Why? Because we've double-counted everything contained in 2 of the circles and triple-counted everything contained in all 3 circles:

When we count all of circle X and all of circle Y, everything in both X and Y (the overlap) gets counted twice.
When we count all of circle X and all of circle Z, everything in both X and Z (the overlap) gets counted twice.
When we count all of circle Y and all of circle Z, everything in both Y and Z (the overlap) gets counted twice.
When we count all of circle X, all of circle Y, and all of circle Z, everything contained in all 3 circles (the overlap) gets counted 3 times.

So the number contained in 2 of the circles has to be subtracted from the total once, the number contained in all 3 circles has to be subtracted from the total twice.

Let B = number in 2 of the circles.
85 = 50 + 30 + 20 - B - (2*5)
85 = 90 - B
B = 5
So 5 are in 2 circles, 5 are in all 3 circles.
5 + 5 = 10 who liked more than 1 product.
Since we have 100 people, 10/100 = 10%.

The correct answer is B.

When you have groups with a double and triple overlap, remember this rule:

The number contained in 2 out of the 3 groups has to be subtracted once from the total.
The number contained in all 3 groups has to be subtracted twice from the total.

Hope this helps!

Remember below rules for these kinds of questions,

True # of items = (total # in group 1) + (total # in group 2) + (total # in group 3) - (# in at least 1/2) - (# in at least 1/3) - (# in at least 2/3) + (# in 1/2/3)

True # of items = (total # in group 1) + (total # in group 2) + (total # in group 3) - (# in only 1/2) - (# in only 1/3) - (# in only 2/3) - 2(# in 1/2/3)

Examples:
At a certain school, each of the 150 students takes between 1 and 3 classes. The 3 classes available are Math, Chemistry and English. 53 students study math, 88 study chemistry and 58 study english. If 6 students take all 3 classes, how many take exactly 2 classes?


In this case, we'd use the first formula, since we want the number who take exactly 2 classes:

150 = 53 + 88 + 58 - (doubles) - 2(triples)
150 = 199 - (doubles) - 2(6)
150 = 187 - doubles
doubles = 37

Let's just change the question a tiny bit:

At a certain school, each of the 150 students takes between 1 and 3 classes. The 3 classes available are Math, Chemistry and English. 53 students study math, 88 study chemistry and 58 study english. If 6 students take all 3 classes, how many take at least 2 classes?

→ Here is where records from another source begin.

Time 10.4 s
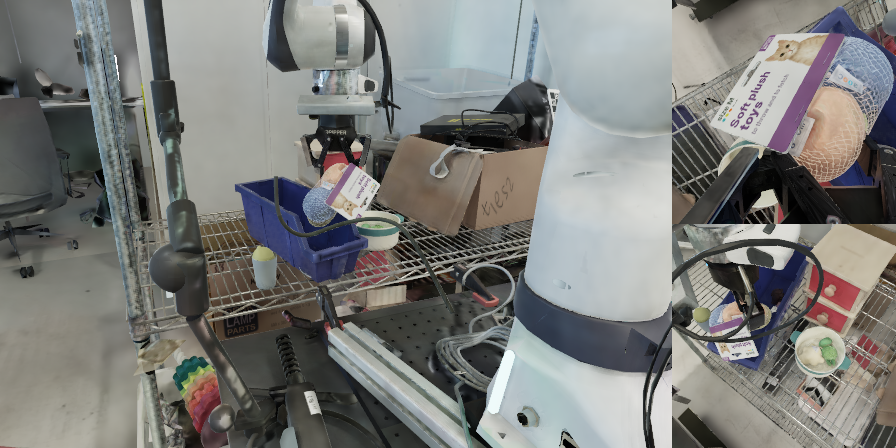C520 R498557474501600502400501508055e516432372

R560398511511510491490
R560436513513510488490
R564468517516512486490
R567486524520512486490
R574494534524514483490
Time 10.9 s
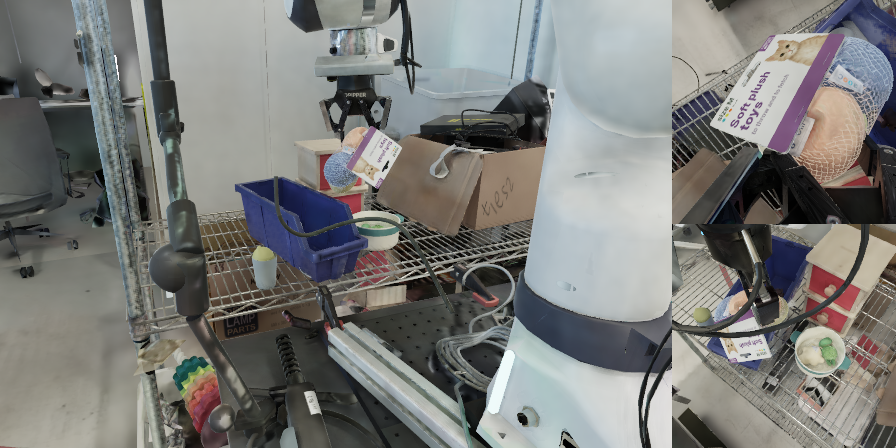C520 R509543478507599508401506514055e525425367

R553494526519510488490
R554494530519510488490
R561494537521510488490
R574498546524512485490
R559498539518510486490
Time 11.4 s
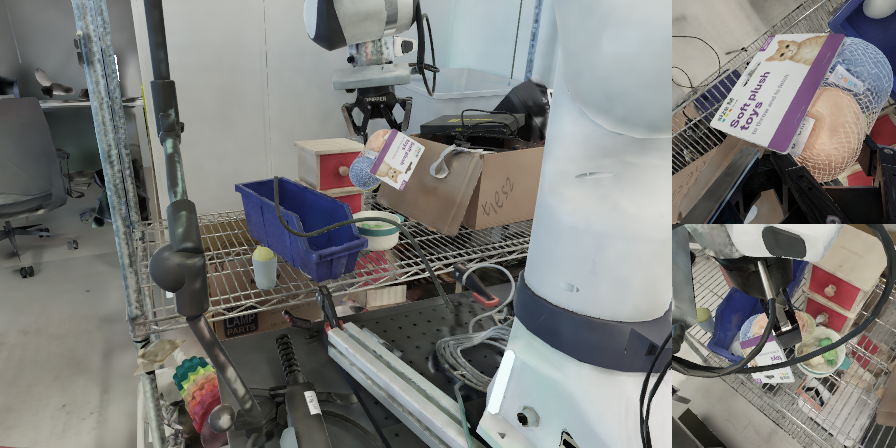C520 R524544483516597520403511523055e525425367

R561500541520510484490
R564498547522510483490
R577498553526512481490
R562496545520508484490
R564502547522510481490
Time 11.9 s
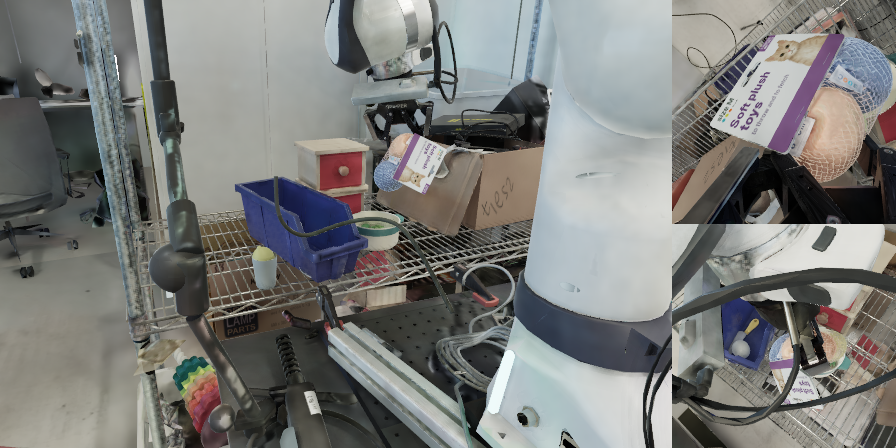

In this case, we'd use the second formula, since we want the number who take at least 2 classes:

150 = 53 + 88 + 58 - (at least 2 of the 3) + (all 3)
150 = 199 - (at least 2 of 3) + 6
150 = 193 - (at least 2 of 3)
At least 2 of 3 = 43

sumanr84 wrote:Remember below rules for these kinds of questions,

True # of items = (total # in group 1) + (total # in group 2) + (total # in group 3) - (# in at least 1/2) - (# in at least 1/3) - (# in at least 2/3) + (# in 1/2/3)

True # of items = (total # in group 1) + (total # in group 2) + (total # in group 3) - (# in only 1/2) - (# in only 1/3) - (# in only 2/3) - 2(# in 1/2/3)

@ Suman,

85 =50+30+20 -X +5

X= 20

we need atleast 2.
So X+5= 20 +5 = 25

But Mich says 10..how come??

gmatmachoman wrote:

sumanr84 wrote:Remember below rules for these kinds of questions,

True # of items = (total # in group 1) + (total # in group 2) + (total # in group 3) - (# in at least 1/2) - (# in at least 1/3) - (# in at least 2/3) + (# in 1/2/3)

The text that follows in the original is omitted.